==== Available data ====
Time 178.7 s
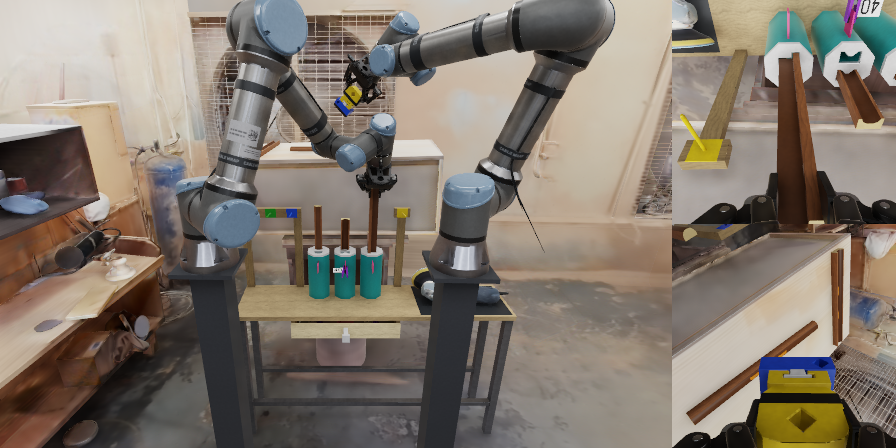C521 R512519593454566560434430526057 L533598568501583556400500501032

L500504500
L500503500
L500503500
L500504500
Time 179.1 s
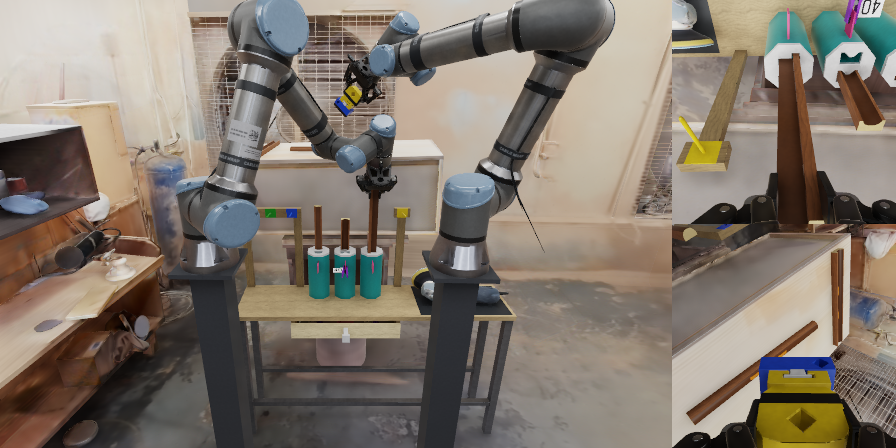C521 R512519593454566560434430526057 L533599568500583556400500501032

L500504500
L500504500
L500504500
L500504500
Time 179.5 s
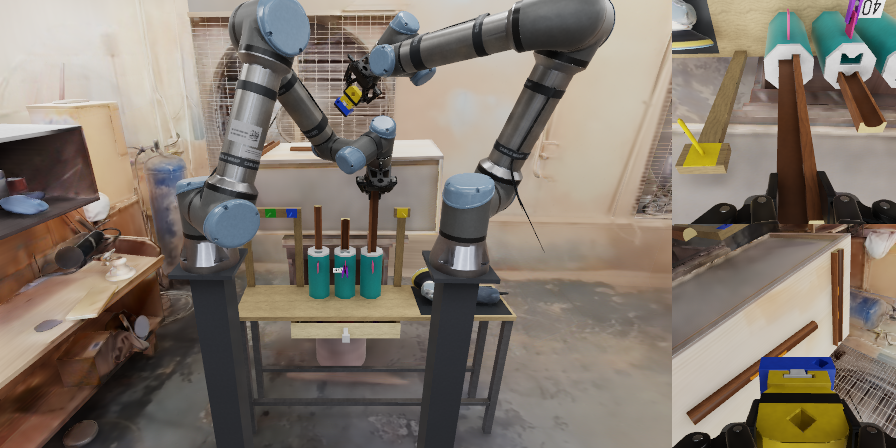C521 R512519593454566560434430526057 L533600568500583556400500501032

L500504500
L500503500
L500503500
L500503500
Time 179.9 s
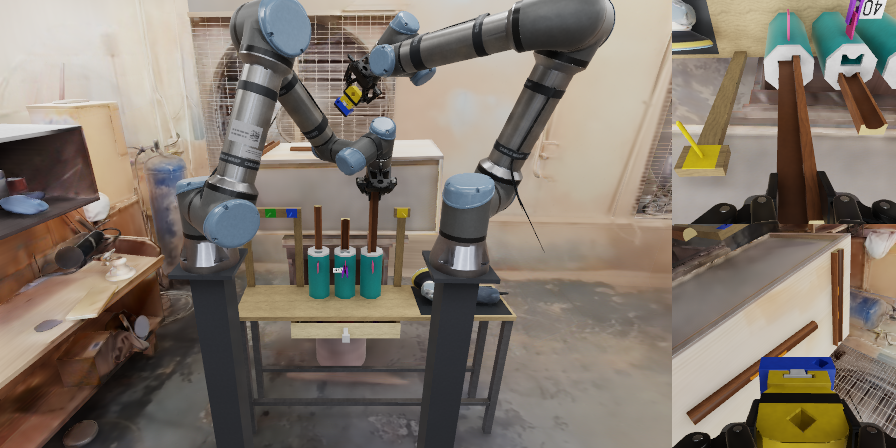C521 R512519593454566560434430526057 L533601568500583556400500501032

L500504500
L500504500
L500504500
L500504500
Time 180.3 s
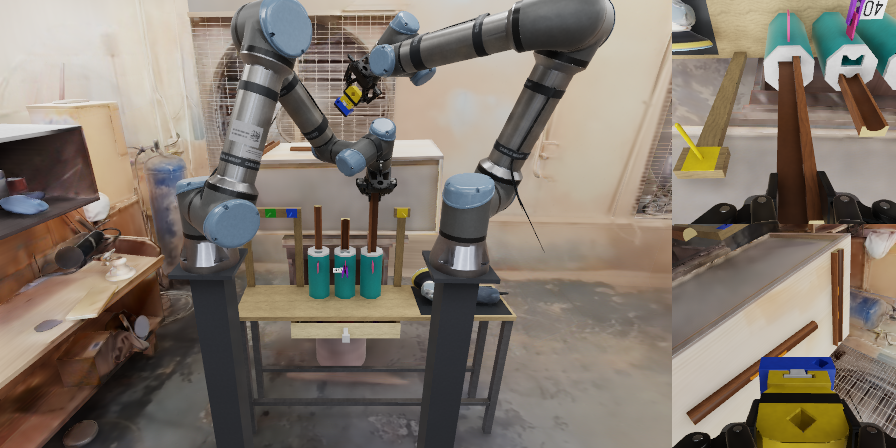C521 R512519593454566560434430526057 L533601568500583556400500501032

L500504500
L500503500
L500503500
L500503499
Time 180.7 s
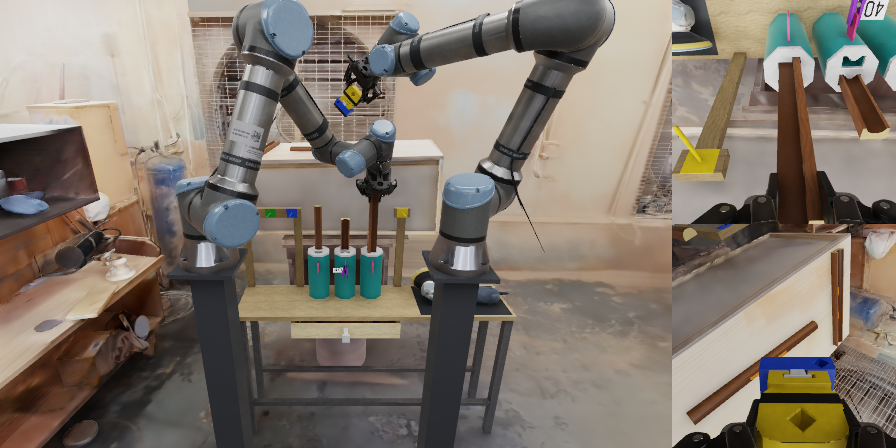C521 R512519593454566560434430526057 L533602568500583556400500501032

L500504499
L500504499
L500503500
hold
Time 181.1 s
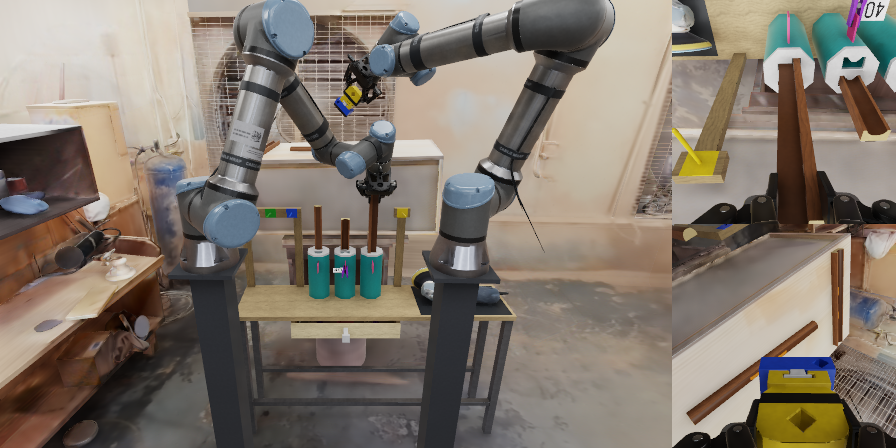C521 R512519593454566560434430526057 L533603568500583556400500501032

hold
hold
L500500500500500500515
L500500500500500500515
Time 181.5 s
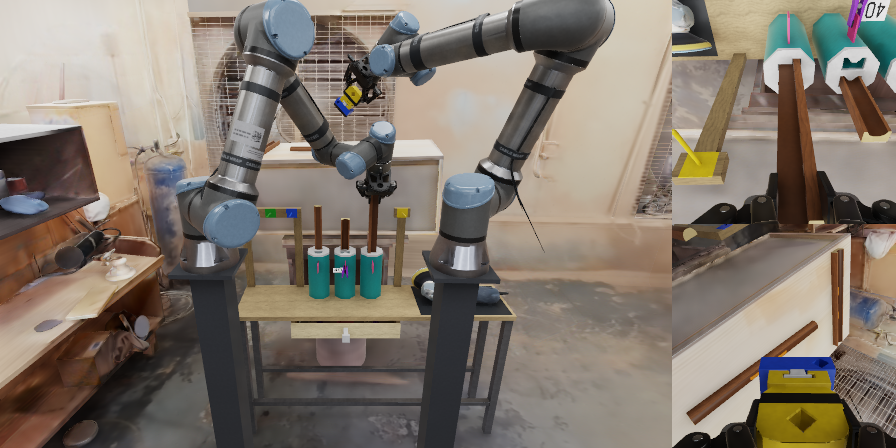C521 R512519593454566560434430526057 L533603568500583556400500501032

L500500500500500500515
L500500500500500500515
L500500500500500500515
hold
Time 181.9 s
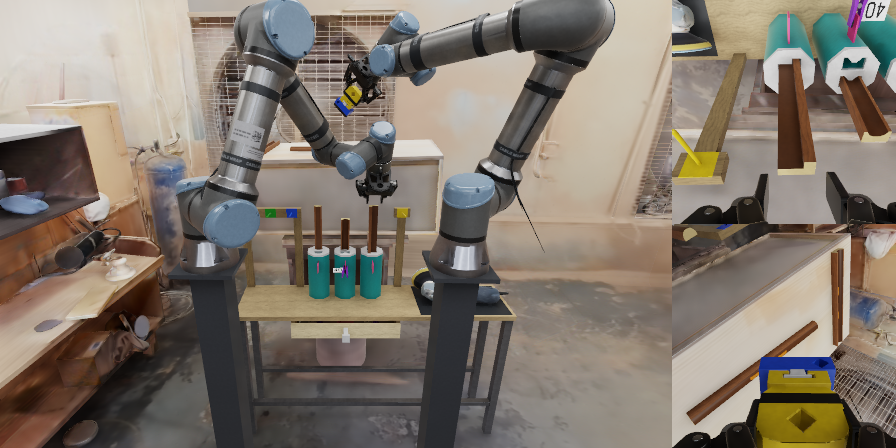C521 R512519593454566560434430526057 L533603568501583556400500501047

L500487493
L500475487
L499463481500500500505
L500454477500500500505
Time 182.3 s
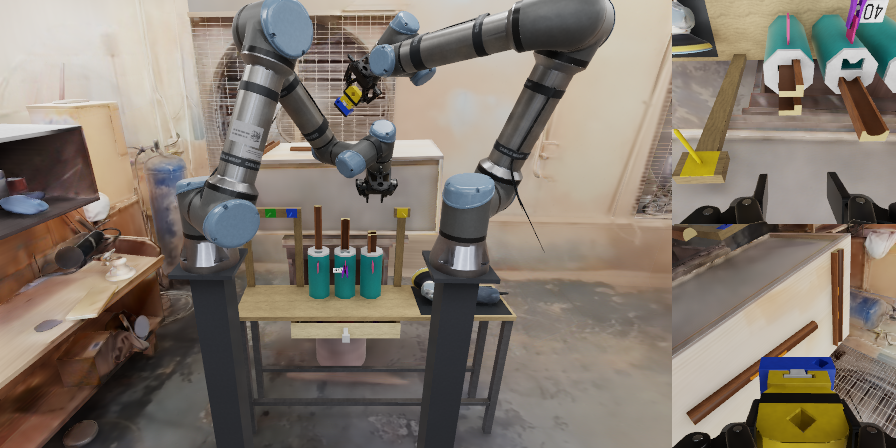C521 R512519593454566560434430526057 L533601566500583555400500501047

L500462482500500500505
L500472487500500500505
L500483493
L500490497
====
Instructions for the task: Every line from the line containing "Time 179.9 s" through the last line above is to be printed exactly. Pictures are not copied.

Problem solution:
Time 179.9 s
C521 R512519593454566560434430526057 L533601568500583556400500501032

L500504500
L500504500
L500504500
L500504500
Time 180.3 s
C521 R512519593454566560434430526057 L533601568500583556400500501032

L500504500
L500503500
L500503500
L500503499
Time 180.7 s
C521 R512519593454566560434430526057 L533602568500583556400500501032

L500504499
L500504499
L500503500
hold
Time 181.1 s
C521 R512519593454566560434430526057 L533603568500583556400500501032

hold
hold
L500500500500500500515
L500500500500500500515
Time 181.5 s
C521 R512519593454566560434430526057 L533603568500583556400500501032

L500500500500500500515
L500500500500500500515
L500500500500500500515
hold
Time 181.9 s
C521 R512519593454566560434430526057 L533603568501583556400500501047

L500487493
L500475487
L499463481500500500505
L500454477500500500505
Time 182.3 s
C521 R512519593454566560434430526057 L533601566500583555400500501047

L500462482500500500505
L500472487500500500505
L500483493
L500490497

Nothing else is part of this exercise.